You can arrange yourselves in groups of 3 or 4 students.
This assignment will give you some practice with writing complete applications that deal with data collection and analysis in Python structures. The focus will be on using all the knowledge acquired in this course, from basic Python to Pandas, usign json, creating graphics, etc.
IMPORTANT: This assignment will evolve during the following weeks, after we learn other contents, and to count as your final.
I hope you enjoy this assignment.
We want to understand the context of GitHub. Analyzing repositories and developers who contribute. Your application will have to consume the GitHub REST API version 3, to collect information about the repo, pull requests, and users.
Since we are interested in the social side of software development, we will also scrape data from their GitHub profile.
The first requirement for this assignment is that you need to use object orientation to deal with the data you are collecting and analyzing.
The easy way to do is analyzing the structure of the json
dictionary structure. When you have nested elements, a new object may be necessary.
So, about repositories, we would like to keep the name, owner (login), description, homepage, license (can be another class), number of forks, watchers, and date_of_collection (the date you collect the data). When you request to print the object it should be like this:
Owner/RepositoryName: Description (# of stars)
Each repository also needs to be related to a list of pull requests. Thus, for each repos, collect the pull requests that are returned in the first page of a query like this:
https://api.github.com/search/issues?q=is:pr+repo:jabref/jabref
(using repository jabref/jabref as an example)
For each pull request you need to keep: title, number, body, state, date of creation (created_at), closing date (if the state is different than open), user, number of commits, additions, deletions, changed_files.
- For the last 4 fields, you will need to make another query using the following format (using the number of the pull requests you found before):
https://api.github.com/repos/JabRef/jabref/pulls/5531
Then, for each author (user) you find in the pull requests you need to keep: login and number of pull requests (calculated). In addition: Using the login, you are required to check if there is an account on Twitter using the same username (e.g., for me, there is a https://twitter.com/igorsteinmacher), and create a flag called has_a_twitter. You are also required to scrape the following information from the user profile page on GitHub: Number of Repositories, Number of Followers, Number of Following, Number of contributions in the last year. If you have repeated users, you only need to update the number of pull requests
You need to have a function called to_CSV
that can be reused to convert any object to a csv entry (row).
You need to provide the file name and the object. If the file does not exist, you need to create the file (with the header).
If the file exists, you need to append a new line with the object in the CSV. To make it possible, you will need to have a method
in each of your classes with the very same name, which will return a string with the data already structured as a CSV.
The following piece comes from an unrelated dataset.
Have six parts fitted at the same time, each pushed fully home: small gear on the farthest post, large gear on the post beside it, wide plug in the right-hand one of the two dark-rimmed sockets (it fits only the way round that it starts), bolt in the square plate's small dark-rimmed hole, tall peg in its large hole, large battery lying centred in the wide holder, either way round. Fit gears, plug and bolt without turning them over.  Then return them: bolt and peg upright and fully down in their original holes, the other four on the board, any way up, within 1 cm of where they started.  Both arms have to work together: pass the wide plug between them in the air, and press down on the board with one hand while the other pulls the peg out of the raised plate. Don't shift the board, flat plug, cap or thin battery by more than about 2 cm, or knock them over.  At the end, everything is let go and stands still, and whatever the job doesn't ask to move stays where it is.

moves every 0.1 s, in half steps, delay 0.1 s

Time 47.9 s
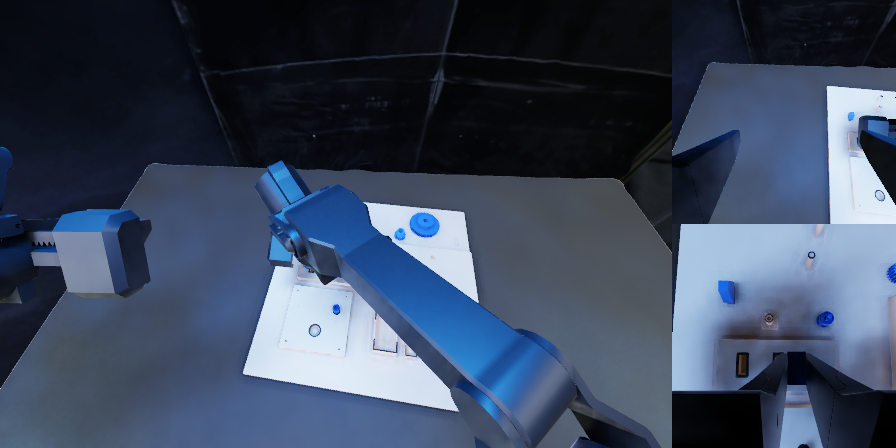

Use this function to create/update the files as following (NO REPEATED ENTRIES):
- when you collect data from a repo, you need to add it to a CSV called
repos.csv
- when you collect the pull requests of a repo, you need to store them in a file named after the owner and the name of repo (repos/owner-repo.csv)
- when you collect data from users, you need to add it to a CSV called
users.csv
A user may be able to:
-
request the system to collect data for a specific repository (from GitHub). By providing the owner and repository name, your program needs to start the collection of everything (repository, pull request, users -- including scraped data)
-
list all repos collected
-
list all pull requests from a repo (please list the repos to help the user giving an existing option)
-
list the summary of a repo, containing:
- number of pull requests in
open
state - number of pull requests in
closed
state - number of users
- date of the oldest pull requested
- number of users with a valid twitter account
- number of pull requests in
-
create graphics given a repo:
- boxplot comparing closed and open pull requests in terms of number of commits
- boxplot comparing closed and open pull requests in terms of additions and deletions
- boxplot comparing the number of changed files grouped by the author association
- scatterplot: additions x deletions
-
create graphics considering ALL pull requests from ALL repos:
- line graph showing the total number of pull requests per day
- line graph comparing number of open and closed pull requests per day
- bars comparing the number of users per repo
-
calculate the correlation between the data collected for a user (following, followers, number of pull requests, number of contributions, etc.)
-
calculate the correlation between all the numeric data in the pull requests for a repo
You need to write at least 5 unit tests